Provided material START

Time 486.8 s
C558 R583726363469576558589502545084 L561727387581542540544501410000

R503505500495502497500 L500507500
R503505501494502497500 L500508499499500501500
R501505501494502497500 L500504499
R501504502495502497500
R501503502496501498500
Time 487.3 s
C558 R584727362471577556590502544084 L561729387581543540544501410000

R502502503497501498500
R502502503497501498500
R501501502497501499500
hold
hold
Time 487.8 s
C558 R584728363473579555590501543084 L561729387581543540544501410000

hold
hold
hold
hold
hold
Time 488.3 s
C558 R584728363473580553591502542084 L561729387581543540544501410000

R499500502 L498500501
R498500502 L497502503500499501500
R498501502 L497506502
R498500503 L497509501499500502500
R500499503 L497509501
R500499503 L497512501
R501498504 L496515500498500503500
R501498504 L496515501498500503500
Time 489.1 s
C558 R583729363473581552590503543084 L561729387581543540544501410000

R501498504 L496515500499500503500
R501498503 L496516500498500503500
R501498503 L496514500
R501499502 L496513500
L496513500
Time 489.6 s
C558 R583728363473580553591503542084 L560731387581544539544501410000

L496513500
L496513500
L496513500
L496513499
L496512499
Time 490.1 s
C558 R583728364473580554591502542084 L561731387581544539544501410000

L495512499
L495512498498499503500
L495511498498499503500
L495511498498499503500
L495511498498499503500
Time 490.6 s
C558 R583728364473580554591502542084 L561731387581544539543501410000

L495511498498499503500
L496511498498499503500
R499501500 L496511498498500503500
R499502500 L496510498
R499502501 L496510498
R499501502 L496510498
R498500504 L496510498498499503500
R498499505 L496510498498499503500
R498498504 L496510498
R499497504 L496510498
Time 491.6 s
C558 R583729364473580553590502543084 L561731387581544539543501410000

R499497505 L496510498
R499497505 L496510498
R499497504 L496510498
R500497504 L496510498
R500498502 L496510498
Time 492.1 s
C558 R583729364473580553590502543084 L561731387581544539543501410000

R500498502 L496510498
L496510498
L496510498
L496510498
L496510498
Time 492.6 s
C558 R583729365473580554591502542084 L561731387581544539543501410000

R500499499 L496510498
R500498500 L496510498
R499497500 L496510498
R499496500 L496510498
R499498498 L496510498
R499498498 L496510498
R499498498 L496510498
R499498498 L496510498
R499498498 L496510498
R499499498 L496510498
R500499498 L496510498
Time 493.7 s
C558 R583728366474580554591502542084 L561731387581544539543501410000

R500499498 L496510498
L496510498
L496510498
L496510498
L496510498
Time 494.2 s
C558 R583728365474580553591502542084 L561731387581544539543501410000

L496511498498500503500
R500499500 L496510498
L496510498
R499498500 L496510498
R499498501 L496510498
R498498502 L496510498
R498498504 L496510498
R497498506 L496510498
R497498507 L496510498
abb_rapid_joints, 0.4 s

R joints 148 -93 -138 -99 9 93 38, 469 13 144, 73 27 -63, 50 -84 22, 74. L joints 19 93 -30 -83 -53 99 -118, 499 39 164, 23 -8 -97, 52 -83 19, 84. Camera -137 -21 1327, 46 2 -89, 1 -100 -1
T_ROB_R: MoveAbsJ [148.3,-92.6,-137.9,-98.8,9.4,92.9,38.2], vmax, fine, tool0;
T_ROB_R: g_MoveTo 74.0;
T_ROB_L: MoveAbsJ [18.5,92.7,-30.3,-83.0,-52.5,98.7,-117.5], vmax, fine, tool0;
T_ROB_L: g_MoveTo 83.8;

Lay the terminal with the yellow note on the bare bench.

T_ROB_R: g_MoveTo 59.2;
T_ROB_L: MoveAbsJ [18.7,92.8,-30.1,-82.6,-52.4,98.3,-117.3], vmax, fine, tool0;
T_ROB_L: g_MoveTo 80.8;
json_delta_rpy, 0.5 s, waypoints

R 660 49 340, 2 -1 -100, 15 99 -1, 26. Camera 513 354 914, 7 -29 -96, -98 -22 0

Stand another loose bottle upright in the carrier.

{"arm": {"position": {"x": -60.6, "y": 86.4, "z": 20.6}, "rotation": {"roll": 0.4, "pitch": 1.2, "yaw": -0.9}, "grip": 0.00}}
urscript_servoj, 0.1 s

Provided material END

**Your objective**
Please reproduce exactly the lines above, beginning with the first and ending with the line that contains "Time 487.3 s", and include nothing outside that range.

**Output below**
Time 486.8 s
C558 R583726363469576558589502545084 L561727387581542540544501410000

R503505500495502497500 L500507500
R503505501494502497500 L500508499499500501500
R501505501494502497500 L500504499
R501504502495502497500
R501503502496501498500
Time 487.3 s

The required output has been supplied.